Lao never lost custody of her newborn son. “It ended up being not a super positive experience meeting with (the caseworker), but positive enough that it wasn’t traumatizing, like I had feared it was going to be for so long,” she recalls.

Extended postpartum hospitalizations

— Kristina Russell

Most of the patients are in their 20s or 30s, but sometimes teenagers go through the program. Some of the patients do not seek care throughout pregnancy due to stigma and marginalization and enter the program just after having given birth at a different facility. For them, the staff arranges visits with their newborns to support maternal bonding, nursing and engagement.

Kristina Russell is a group counselor in the Swedish program. “I meet with (patients) and work on discharge planning, on why they use and try to get some good coping skills under their belt so that, when they get out, they have some tools to hold onto,” Russell says.

Many of the patients get referred from the legal system or social service agencies. Russell says entering the program and accepting that they need help to address their addiction isn’t easy for any of them.

“None of these moms come in here and are happy that they’re using drugs,” she says. “None of them want to be doing that but they have this disease, and they can’t stop doing it. To come in here in and of itself is just a really hard thing to do.”

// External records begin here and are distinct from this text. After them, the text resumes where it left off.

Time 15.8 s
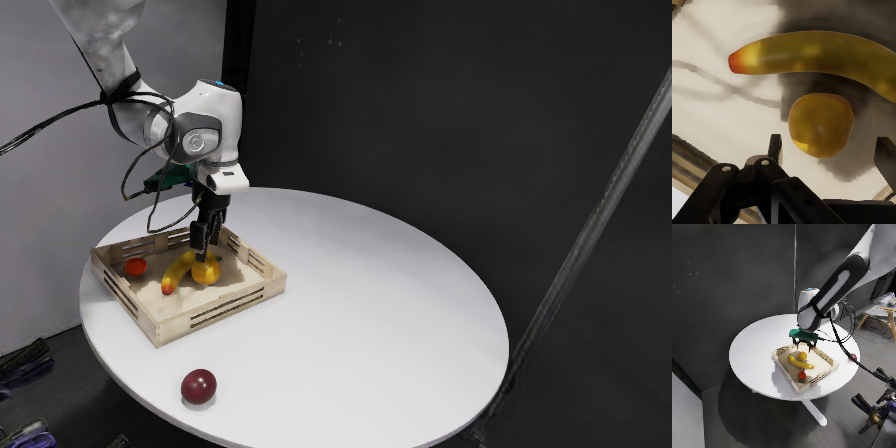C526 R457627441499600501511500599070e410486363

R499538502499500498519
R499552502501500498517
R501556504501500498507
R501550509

Russell says her favorite part of her job is when patients reach their “aha” moment and realize that they have to alter how they are living in order to be a good parent. “When they actually get it and they can go, ‘Oh, I need to change X, Y, and Z to be better for me and my family,’ I love that,” she says. “And that’s what keeps me coming back.”

The art of healing

Socializing is encouraged during art therapy assignments in sessions led by Shelly Jeng.

“A lot of times people come in and they don’t really know who they are or what their hobbies or their interests are,” Jeng says.

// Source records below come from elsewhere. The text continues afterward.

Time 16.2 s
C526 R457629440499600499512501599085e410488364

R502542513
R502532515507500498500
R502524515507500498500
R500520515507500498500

After completing the inpatient drug treatment program, Lao got care through the OB Outreach Clinic that Swedish operates for pregnant women with chemical dependency. When she gave birth, she took advantage of a five-day inpatient stay with her baby that is part of the COMPASSION national model. Rudolf developed the model and piloted it at Swedish for mothers who are on medication to reduce opioid cravings. COMPASSION is any acronym for Community of Maternal Parenting Support for Substance Impacted PeOple and Newborns. All 56 birthing hospitals in Washington state are in the process of adopting the model as part of the Washington State Perinatal Collaborative.

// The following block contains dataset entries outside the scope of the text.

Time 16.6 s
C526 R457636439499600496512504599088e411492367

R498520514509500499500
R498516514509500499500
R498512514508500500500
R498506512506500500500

“What we find is that the COMPASSION stay on the postpartum floor offers patientcentered, comprehensive family care that facilitates wraparound services, early bonding and positive maternal/parenting engagement. It fosters commitment to offer a whole person treatment to all birthing parents, to promote healthy outcomes and to empower with knowledge, tools and confidence for them to meet the needs of their baby and family,” Rudolf says.

Finding her voice

Masitsa Muhanji finished the treatment program in 2017 and she continues to attend the program’s “medically shared” group visits for mothers in recovery. She credits the program with enabling her to break a heroin dependency that evolved from her having become dependent on the opioid in Percocet 10 years earlier, after the birth of her first child. Program staff also linked Muhanji to housing assistance and other services.

Muhanji has since become a public advocate for compassionate care of pregnant people with substance use disorders. In December 2018, she joined Rudolf and Washington Gov. Jay Inslee at a press conference where the governor rolled out a $19.3 million expansion of his opioid response plan that included funding for treatment of pregnant and parenting women.